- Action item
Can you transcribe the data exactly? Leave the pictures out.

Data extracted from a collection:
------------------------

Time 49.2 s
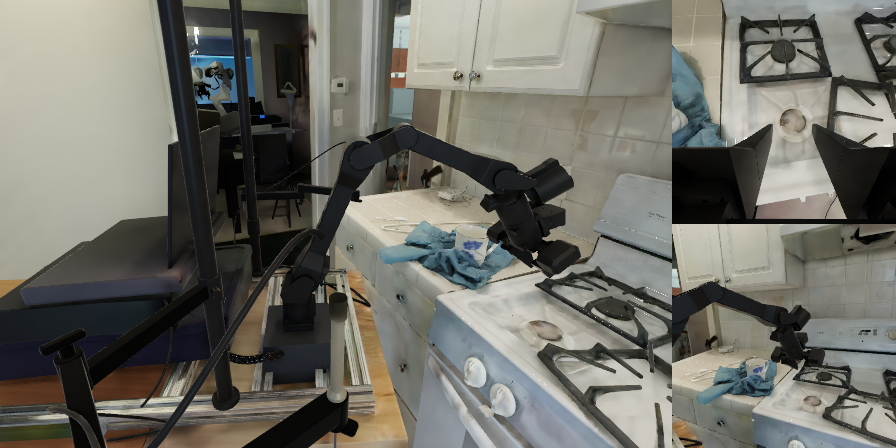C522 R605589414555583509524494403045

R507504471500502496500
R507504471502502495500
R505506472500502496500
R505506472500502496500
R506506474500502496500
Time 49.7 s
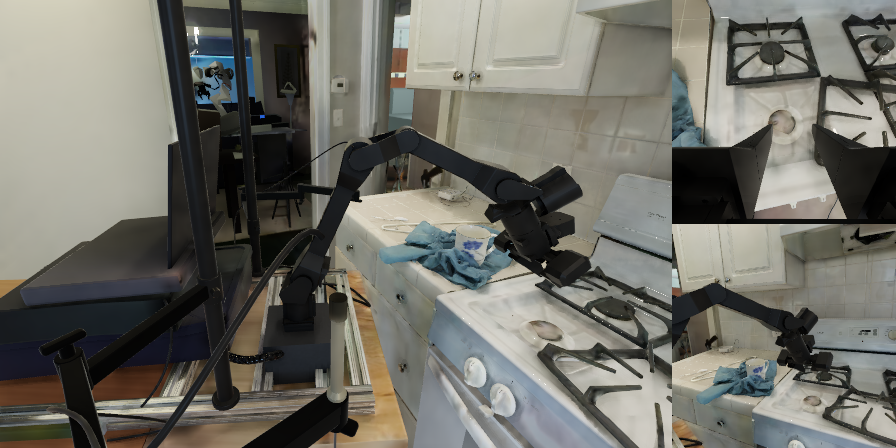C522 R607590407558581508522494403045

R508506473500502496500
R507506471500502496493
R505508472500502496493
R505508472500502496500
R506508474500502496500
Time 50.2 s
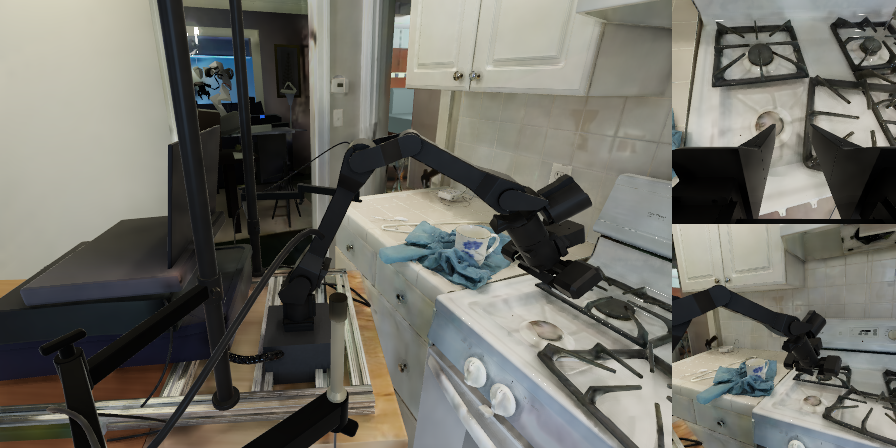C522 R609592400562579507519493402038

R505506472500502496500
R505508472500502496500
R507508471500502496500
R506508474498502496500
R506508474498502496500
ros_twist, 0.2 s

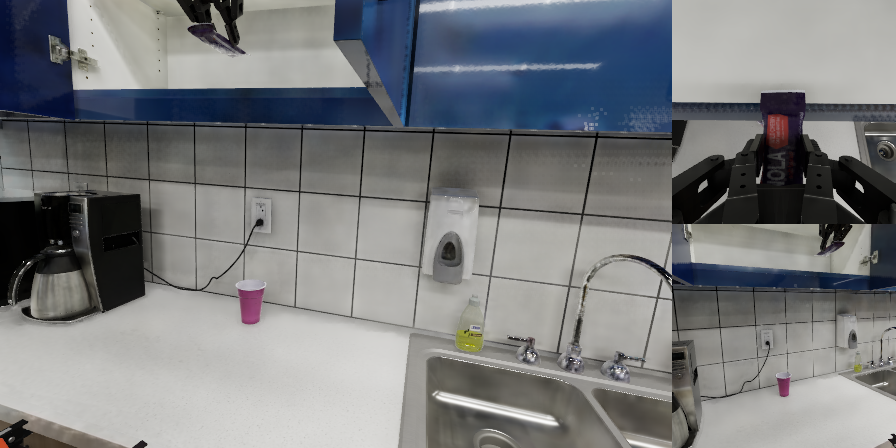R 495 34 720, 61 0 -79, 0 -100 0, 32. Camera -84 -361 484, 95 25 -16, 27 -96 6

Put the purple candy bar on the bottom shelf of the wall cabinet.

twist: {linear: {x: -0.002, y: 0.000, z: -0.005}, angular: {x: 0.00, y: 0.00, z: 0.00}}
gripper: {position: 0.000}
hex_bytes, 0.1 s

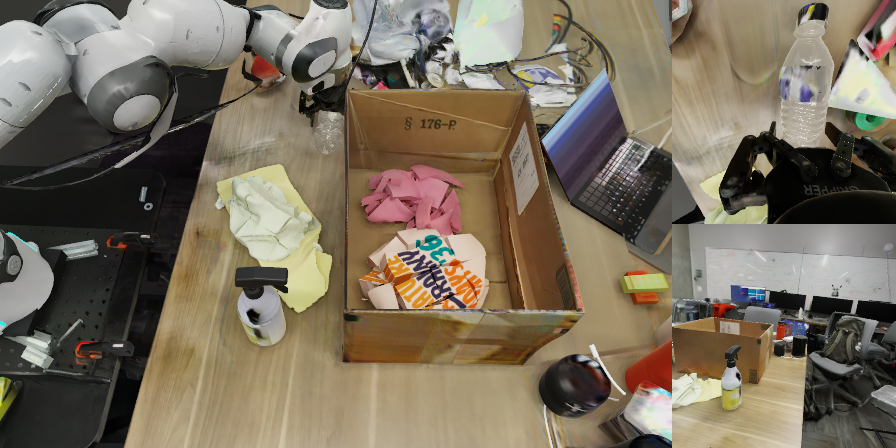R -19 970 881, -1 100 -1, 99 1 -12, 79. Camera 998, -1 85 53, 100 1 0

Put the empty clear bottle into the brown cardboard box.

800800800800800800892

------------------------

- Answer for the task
Time 49.2 s
C522 R605589414555583509524494403045

R507504471500502496500
R507504471502502495500
R505506472500502496500
R505506472500502496500
R506506474500502496500
Time 49.7 s
C522 R607590407558581508522494403045

R508506473500502496500
R507506471500502496493
R505508472500502496493
R505508472500502496500
R506508474500502496500
Time 50.2 s
C522 R609592400562579507519493402038

R505506472500502496500
R505508472500502496500
R507508471500502496500
R506508474498502496500
R506508474498502496500
ros_twist, 0.2 s

R 495 34 720, 61 0 -79, 0 -100 0, 32. Camera -84 -361 484, 95 25 -16, 27 -96 6

Put the purple candy bar on the bottom shelf of the wall cabinet.

twist: {linear: {x: -0.002, y: 0.000, z: -0.005}, angular: {x: 0.00, y: 0.00, z: 0.00}}
gripper: {position: 0.000}
hex_bytes, 0.1 s

R -19 970 881, -1 100 -1, 99 1 -12, 79. Camera 998, -1 85 53, 100 1 0

Put the empty clear bottle into the brown cardboard box.

800800800800800800892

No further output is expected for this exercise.